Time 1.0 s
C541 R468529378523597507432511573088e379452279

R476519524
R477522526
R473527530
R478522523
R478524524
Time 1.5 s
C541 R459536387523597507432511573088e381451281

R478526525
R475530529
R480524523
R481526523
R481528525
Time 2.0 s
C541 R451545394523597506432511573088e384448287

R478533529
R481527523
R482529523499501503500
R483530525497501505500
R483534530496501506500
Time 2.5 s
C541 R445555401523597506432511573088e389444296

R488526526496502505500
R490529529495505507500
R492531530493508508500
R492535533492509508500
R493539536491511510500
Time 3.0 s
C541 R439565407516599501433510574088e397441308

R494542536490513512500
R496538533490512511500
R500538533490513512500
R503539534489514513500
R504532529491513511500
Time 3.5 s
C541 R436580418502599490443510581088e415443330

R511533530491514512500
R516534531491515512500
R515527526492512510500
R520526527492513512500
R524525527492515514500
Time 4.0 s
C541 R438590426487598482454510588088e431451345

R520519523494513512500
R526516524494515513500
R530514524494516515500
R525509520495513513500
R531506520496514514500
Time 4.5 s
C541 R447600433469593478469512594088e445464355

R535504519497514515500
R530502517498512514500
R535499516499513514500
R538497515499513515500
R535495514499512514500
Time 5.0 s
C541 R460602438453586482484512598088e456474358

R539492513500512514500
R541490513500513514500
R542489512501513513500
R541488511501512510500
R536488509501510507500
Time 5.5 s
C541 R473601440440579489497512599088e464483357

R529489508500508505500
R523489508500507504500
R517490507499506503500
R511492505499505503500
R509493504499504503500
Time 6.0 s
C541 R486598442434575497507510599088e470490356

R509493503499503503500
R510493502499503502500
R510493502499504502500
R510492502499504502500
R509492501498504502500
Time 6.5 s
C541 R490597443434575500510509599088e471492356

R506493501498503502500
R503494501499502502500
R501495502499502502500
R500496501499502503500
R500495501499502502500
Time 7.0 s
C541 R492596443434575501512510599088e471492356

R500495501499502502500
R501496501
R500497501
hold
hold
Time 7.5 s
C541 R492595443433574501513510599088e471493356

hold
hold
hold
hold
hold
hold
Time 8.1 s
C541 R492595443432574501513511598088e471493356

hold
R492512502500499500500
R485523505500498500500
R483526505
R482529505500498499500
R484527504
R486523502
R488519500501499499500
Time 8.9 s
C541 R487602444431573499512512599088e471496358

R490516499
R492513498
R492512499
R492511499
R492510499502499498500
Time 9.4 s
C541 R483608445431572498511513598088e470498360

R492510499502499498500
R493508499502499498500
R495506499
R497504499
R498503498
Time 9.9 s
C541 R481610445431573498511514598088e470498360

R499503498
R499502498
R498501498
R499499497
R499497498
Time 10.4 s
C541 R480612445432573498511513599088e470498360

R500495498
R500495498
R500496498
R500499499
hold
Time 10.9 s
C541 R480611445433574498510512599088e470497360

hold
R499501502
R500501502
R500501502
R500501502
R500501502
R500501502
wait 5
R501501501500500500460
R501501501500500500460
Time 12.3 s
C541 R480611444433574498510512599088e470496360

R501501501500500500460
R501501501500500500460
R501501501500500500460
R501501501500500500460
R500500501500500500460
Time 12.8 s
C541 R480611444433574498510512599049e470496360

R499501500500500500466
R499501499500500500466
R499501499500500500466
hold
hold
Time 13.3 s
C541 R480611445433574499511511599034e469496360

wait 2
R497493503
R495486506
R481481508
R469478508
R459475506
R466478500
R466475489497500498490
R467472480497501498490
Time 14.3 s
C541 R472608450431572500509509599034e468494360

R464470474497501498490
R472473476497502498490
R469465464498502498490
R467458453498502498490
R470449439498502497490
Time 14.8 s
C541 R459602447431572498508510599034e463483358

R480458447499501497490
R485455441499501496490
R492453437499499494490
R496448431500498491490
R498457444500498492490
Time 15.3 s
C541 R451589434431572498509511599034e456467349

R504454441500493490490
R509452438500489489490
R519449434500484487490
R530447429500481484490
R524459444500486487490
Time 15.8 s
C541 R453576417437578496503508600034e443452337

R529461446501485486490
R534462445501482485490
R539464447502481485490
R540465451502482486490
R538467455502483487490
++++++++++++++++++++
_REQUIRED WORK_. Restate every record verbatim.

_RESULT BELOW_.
Time 1.0 s
C541 R468529378523597507432511573088e379452279

R476519524
R477522526
R473527530
R478522523
R478524524
Time 1.5 s
C541 R459536387523597507432511573088e381451281

R478526525
R475530529
R480524523
R481526523
R481528525
Time 2.0 s
C541 R451545394523597506432511573088e384448287

R478533529
R481527523
R482529523499501503500
R483530525497501505500
R483534530496501506500
Time 2.5 s
C541 R445555401523597506432511573088e389444296

R488526526496502505500
R490529529495505507500
R492531530493508508500
R492535533492509508500
R493539536491511510500
Time 3.0 s
C541 R439565407516599501433510574088e397441308

R494542536490513512500
R496538533490512511500
R500538533490513512500
R503539534489514513500
R504532529491513511500
Time 3.5 s
C541 R436580418502599490443510581088e415443330

R511533530491514512500
R516534531491515512500
R515527526492512510500
R520526527492513512500
R524525527492515514500
Time 4.0 s
C541 R438590426487598482454510588088e431451345

R520519523494513512500
R526516524494515513500
R530514524494516515500
R525509520495513513500
R531506520496514514500
Time 4.5 s
C541 R447600433469593478469512594088e445464355

R535504519497514515500
R530502517498512514500
R535499516499513514500
R538497515499513515500
R535495514499512514500
Time 5.0 s
C541 R460602438453586482484512598088e456474358

R539492513500512514500
R541490513500513514500
R542489512501513513500
R541488511501512510500
R536488509501510507500
Time 5.5 s
C541 R473601440440579489497512599088e464483357

R529489508500508505500
R523489508500507504500
R517490507499506503500
R511492505499505503500
R509493504499504503500
Time 6.0 s
C541 R486598442434575497507510599088e470490356

R509493503499503503500
R510493502499503502500
R510493502499504502500
R510492502499504502500
R509492501498504502500
Time 6.5 s
C541 R490597443434575500510509599088e471492356

R506493501498503502500
R503494501499502502500
R501495502499502502500
R500496501499502503500
R500495501499502502500
Time 7.0 s
C541 R492596443434575501512510599088e471492356

R500495501499502502500
R501496501
R500497501
hold
hold
Time 7.5 s
C541 R492595443433574501513510599088e471493356

hold
hold
hold
hold
hold
hold
Time 8.1 s
C541 R492595443432574501513511598088e471493356

hold
R492512502500499500500
R485523505500498500500
R483526505
R482529505500498499500
R484527504
R486523502
R488519500501499499500
Time 8.9 s
C541 R487602444431573499512512599088e471496358

R490516499
R492513498
R492512499
R492511499
R492510499502499498500
Time 9.4 s
C541 R483608445431572498511513598088e470498360

R492510499502499498500
R493508499502499498500
R495506499
R497504499
R498503498
Time 9.9 s
C541 R481610445431573498511514598088e470498360

R499503498
R499502498
R498501498
R499499497
R499497498
Time 10.4 s
C541 R480612445432573498511513599088e470498360

R500495498
R500495498
R500496498
R500499499
hold
Time 10.9 s
C541 R480611445433574498510512599088e470497360

hold
R499501502
R500501502
R500501502
R500501502
R500501502
R500501502
wait 5
R501501501500500500460
R501501501500500500460
Time 12.3 s
C541 R480611444433574498510512599088e470496360

R501501501500500500460
R501501501500500500460
R501501501500500500460
R501501501500500500460
R500500501500500500460
Time 12.8 s
C541 R480611444433574498510512599049e470496360

R499501500500500500466
R499501499500500500466
R499501499500500500466
hold
hold
Time 13.3 s
C541 R480611445433574499511511599034e469496360

wait 2
R497493503
R495486506
R481481508
R469478508
R459475506
R466478500
R466475489497500498490
R467472480497501498490
Time 14.3 s
C541 R472608450431572500509509599034e468494360

R464470474497501498490
R472473476497502498490
R469465464498502498490
R467458453498502498490
R470449439498502497490
Time 14.8 s
C541 R459602447431572498508510599034e463483358

R480458447499501497490
R485455441499501496490
R492453437499499494490
R496448431500498491490
R498457444500498492490
Time 15.3 s
C541 R451589434431572498509511599034e456467349

R504454441500493490490
R509452438500489489490
R519449434500484487490
R530447429500481484490
R524459444500486487490
Time 15.8 s
C541 R453576417437578496503508600034e443452337

R529461446501485486490
R534462445501482485490
R539464447502481485490
R540465451502482486490
R538467455502483487490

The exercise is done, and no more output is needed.